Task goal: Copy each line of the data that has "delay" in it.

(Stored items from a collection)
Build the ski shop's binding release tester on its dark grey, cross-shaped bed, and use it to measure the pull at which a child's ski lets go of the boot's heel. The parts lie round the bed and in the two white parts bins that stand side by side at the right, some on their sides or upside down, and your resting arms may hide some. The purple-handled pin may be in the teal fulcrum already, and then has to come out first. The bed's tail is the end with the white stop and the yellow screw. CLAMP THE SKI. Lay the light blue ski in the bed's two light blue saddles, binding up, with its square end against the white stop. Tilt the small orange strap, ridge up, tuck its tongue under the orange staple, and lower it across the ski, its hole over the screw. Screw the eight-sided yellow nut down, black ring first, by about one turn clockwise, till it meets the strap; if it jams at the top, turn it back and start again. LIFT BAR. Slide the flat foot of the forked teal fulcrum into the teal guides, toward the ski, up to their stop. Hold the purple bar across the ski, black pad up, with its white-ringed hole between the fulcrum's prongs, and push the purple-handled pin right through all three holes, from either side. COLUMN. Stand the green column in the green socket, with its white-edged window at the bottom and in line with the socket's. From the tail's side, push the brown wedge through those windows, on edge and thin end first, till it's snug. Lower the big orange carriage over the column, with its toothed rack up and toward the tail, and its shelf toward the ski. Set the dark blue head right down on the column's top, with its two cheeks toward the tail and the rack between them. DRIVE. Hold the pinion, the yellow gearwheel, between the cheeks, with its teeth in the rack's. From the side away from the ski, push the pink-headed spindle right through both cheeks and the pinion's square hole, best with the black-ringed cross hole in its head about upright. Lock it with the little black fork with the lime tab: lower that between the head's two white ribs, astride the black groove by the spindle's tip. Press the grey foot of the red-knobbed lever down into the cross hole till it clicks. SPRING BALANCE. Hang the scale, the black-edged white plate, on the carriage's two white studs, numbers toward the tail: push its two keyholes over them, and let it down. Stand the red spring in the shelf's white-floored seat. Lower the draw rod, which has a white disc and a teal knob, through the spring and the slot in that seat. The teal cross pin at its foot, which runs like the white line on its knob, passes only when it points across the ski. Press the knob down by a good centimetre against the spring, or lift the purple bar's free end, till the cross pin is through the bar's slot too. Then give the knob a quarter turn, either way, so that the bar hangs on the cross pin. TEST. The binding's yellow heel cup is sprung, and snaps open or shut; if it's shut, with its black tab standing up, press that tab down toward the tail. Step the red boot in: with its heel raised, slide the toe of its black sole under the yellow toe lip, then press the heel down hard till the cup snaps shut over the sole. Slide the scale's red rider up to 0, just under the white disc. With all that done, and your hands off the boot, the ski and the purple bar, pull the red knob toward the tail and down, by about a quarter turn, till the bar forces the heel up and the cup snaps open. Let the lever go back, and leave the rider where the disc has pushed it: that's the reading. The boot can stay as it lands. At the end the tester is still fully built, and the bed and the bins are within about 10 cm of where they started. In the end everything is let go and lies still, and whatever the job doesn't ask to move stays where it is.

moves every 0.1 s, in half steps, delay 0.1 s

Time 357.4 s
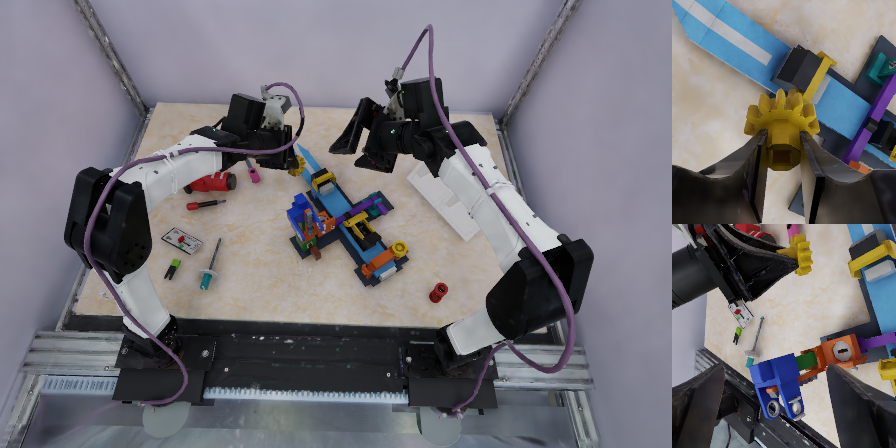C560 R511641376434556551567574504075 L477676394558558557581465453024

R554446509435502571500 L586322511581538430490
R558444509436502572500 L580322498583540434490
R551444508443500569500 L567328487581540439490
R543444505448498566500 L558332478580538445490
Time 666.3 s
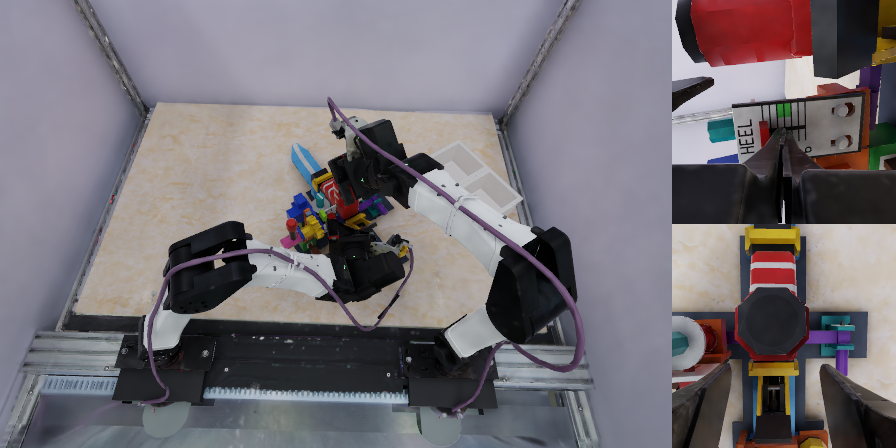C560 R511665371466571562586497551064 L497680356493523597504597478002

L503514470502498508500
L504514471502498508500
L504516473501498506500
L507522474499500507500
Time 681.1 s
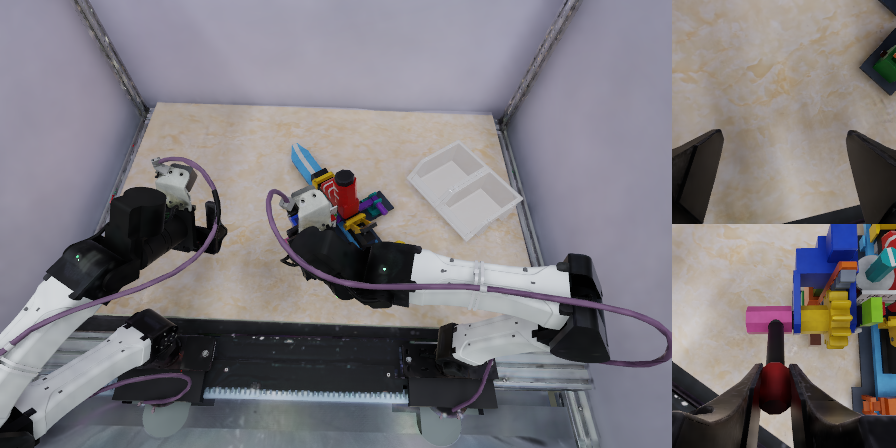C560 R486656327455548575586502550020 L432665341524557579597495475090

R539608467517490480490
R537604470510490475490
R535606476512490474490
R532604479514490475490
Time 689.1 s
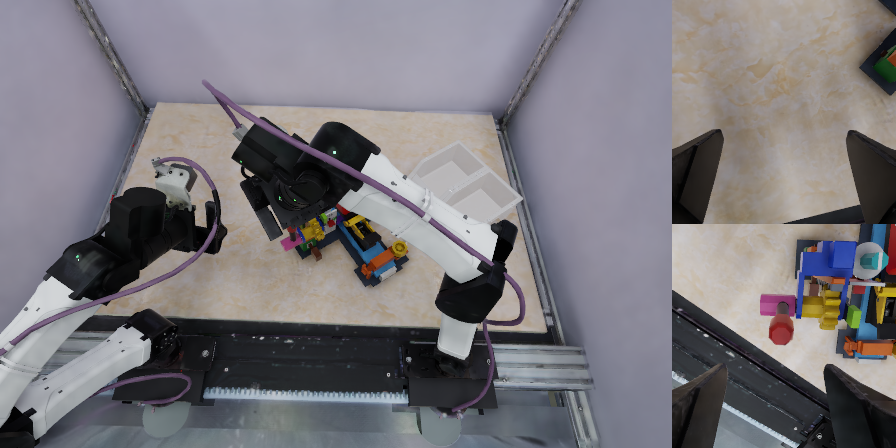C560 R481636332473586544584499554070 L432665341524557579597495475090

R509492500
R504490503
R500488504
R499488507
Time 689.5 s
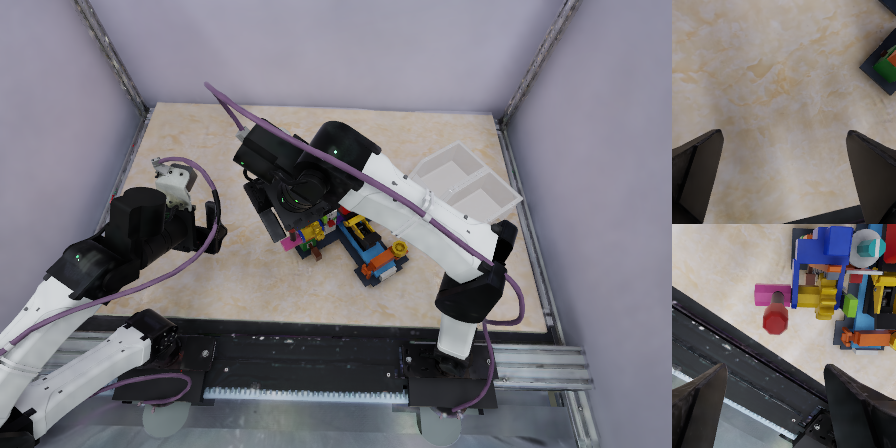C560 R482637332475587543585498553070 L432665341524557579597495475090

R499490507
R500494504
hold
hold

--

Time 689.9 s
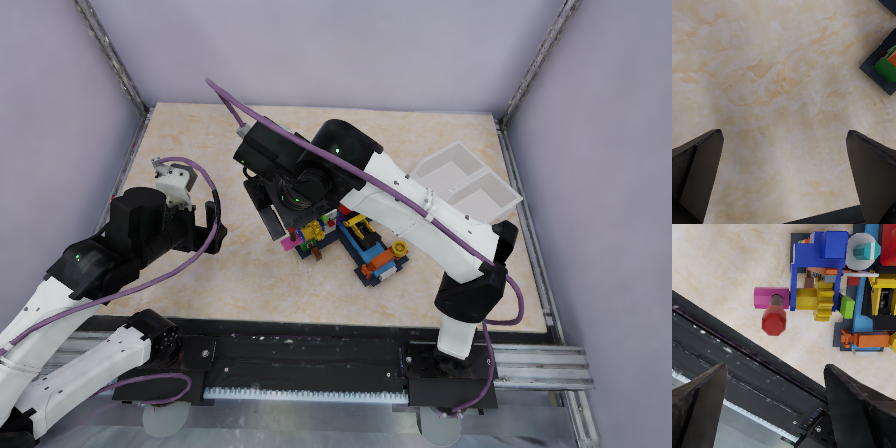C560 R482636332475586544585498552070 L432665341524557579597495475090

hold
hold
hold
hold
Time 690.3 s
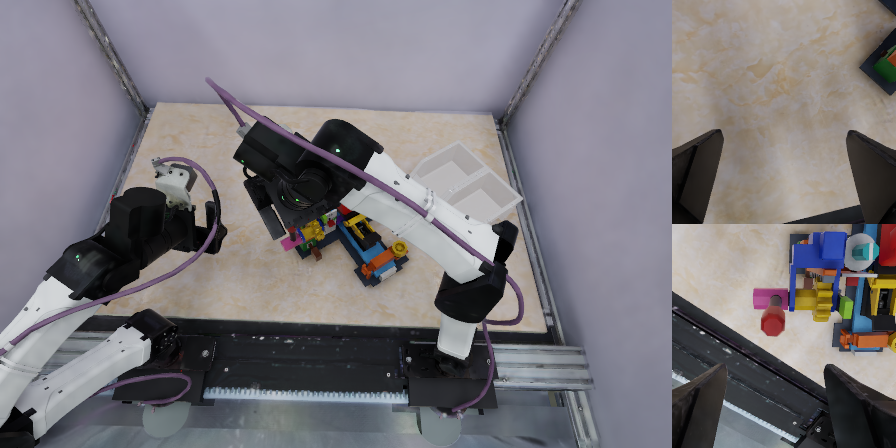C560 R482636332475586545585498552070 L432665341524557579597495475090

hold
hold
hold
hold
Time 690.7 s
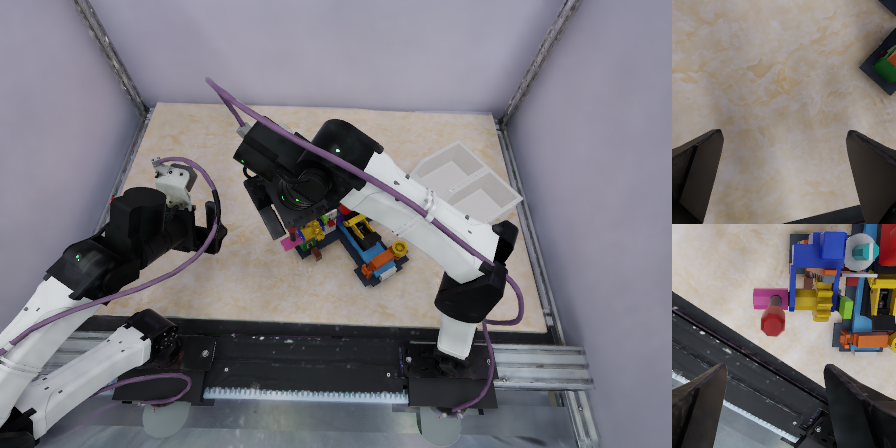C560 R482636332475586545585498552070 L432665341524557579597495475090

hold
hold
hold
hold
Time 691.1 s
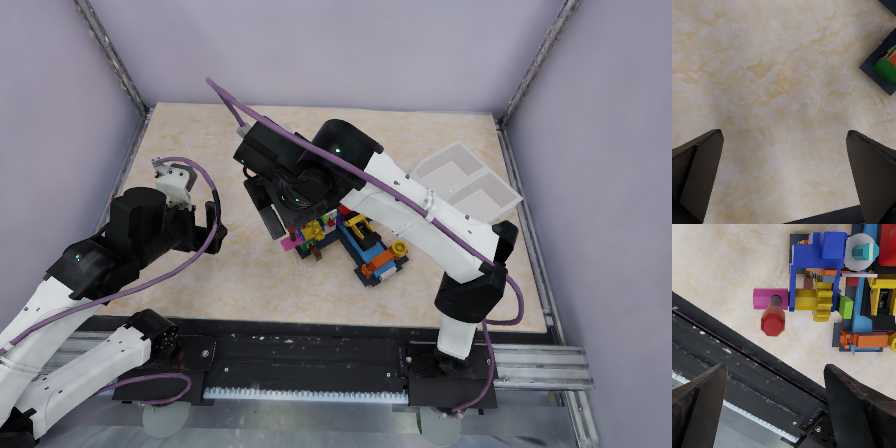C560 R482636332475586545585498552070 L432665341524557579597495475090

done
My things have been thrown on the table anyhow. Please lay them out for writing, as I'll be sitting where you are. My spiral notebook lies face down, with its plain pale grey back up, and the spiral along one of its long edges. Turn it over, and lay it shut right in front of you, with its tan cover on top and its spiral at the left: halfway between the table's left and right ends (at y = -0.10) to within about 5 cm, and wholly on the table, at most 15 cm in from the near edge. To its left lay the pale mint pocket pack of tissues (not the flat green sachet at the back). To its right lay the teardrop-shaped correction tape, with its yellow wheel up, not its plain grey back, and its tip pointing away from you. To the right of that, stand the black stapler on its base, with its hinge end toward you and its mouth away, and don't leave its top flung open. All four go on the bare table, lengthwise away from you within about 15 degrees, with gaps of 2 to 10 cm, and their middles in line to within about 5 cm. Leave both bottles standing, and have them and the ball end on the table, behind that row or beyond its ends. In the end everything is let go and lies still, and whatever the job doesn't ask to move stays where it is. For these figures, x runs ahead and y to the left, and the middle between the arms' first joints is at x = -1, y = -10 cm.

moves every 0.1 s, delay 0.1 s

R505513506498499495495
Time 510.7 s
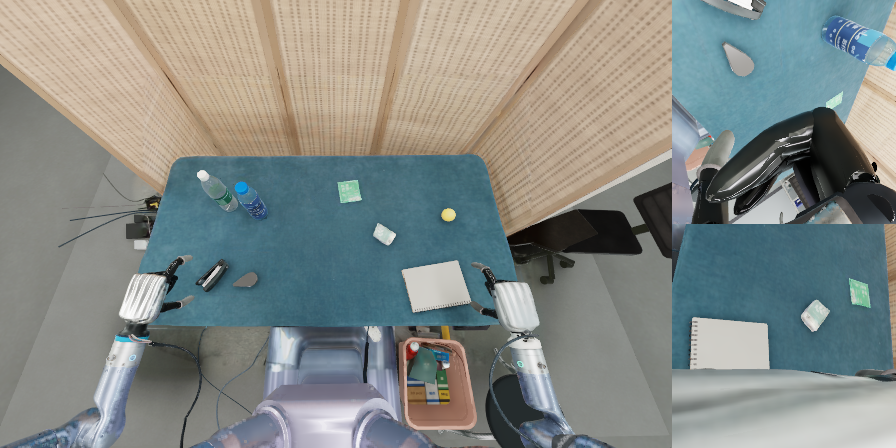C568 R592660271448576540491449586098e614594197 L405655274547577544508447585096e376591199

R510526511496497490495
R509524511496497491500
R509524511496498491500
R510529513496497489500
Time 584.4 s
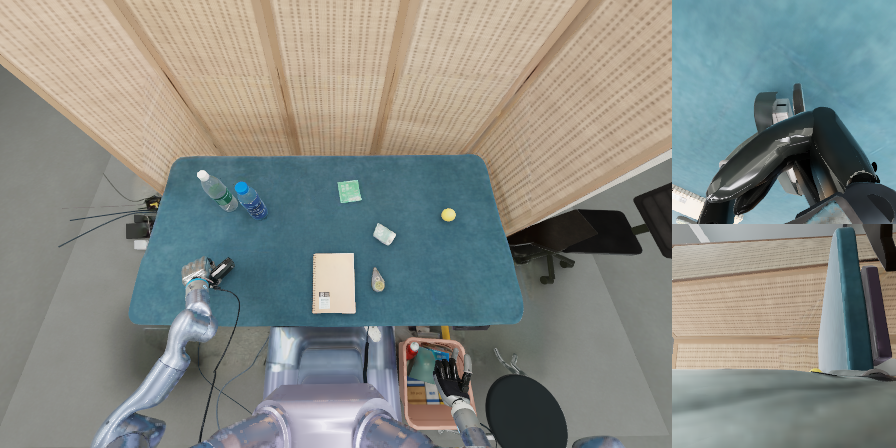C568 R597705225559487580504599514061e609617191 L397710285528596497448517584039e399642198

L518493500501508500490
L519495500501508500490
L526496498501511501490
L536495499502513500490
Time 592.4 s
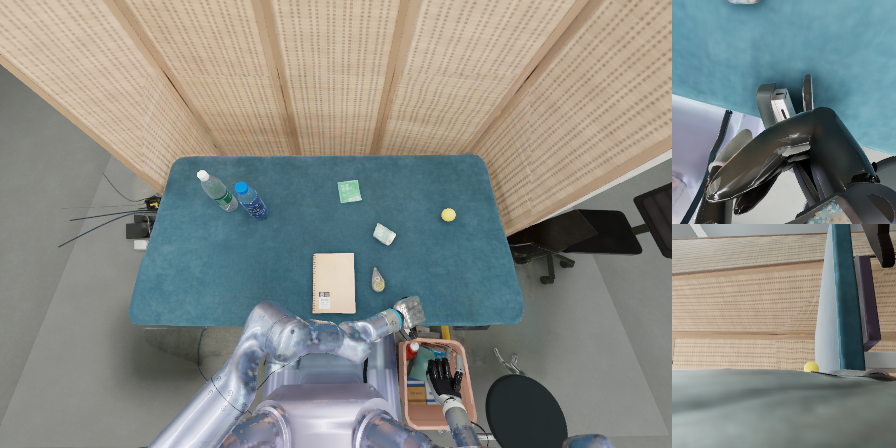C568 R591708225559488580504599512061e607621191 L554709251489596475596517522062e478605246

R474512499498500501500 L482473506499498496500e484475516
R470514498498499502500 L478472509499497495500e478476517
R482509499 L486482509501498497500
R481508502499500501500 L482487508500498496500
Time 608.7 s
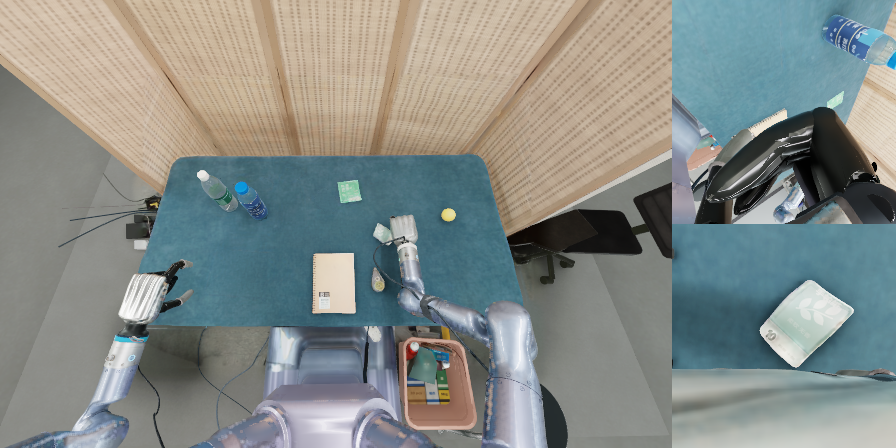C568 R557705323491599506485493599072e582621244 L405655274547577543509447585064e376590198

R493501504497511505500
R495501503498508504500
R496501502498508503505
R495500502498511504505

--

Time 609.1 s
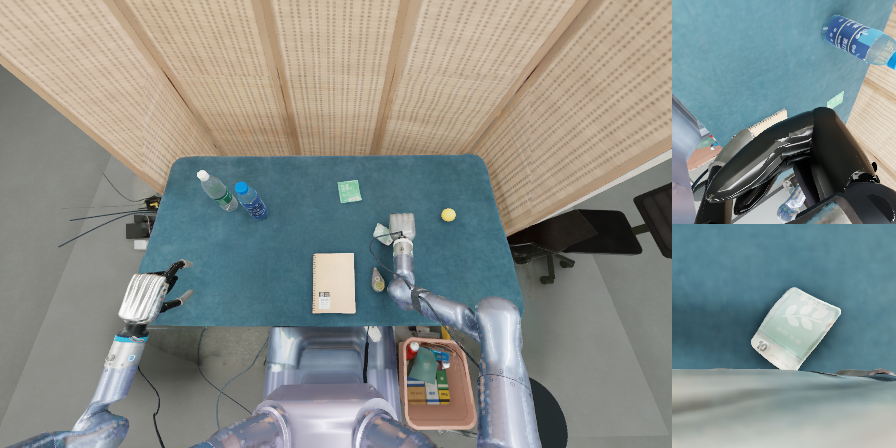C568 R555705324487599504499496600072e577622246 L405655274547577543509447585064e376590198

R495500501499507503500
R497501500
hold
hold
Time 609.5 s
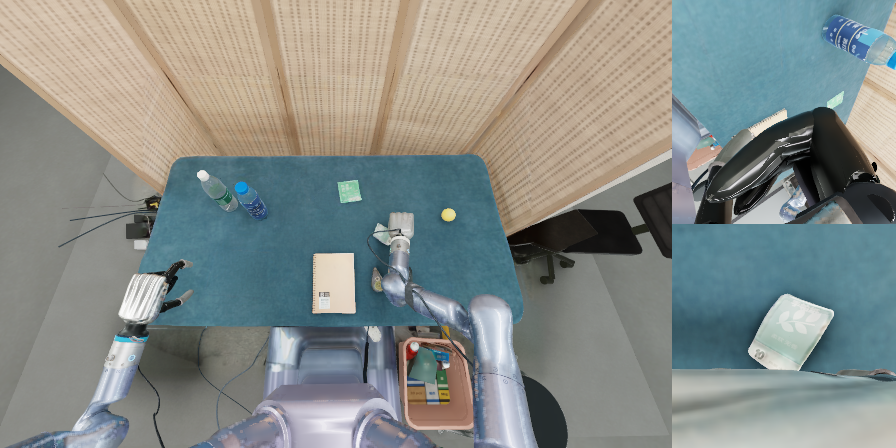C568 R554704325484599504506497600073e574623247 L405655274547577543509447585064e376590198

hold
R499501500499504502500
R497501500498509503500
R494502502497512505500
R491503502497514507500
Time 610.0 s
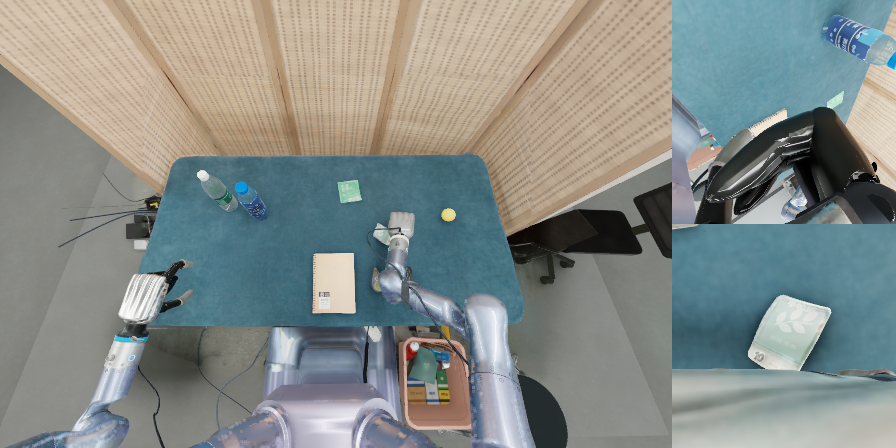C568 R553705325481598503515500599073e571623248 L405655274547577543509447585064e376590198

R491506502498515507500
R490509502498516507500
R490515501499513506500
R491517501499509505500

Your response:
moves every 0.1 s, in half steps, delay 0.1 s
moves every 0.1 s, delay 0.1 s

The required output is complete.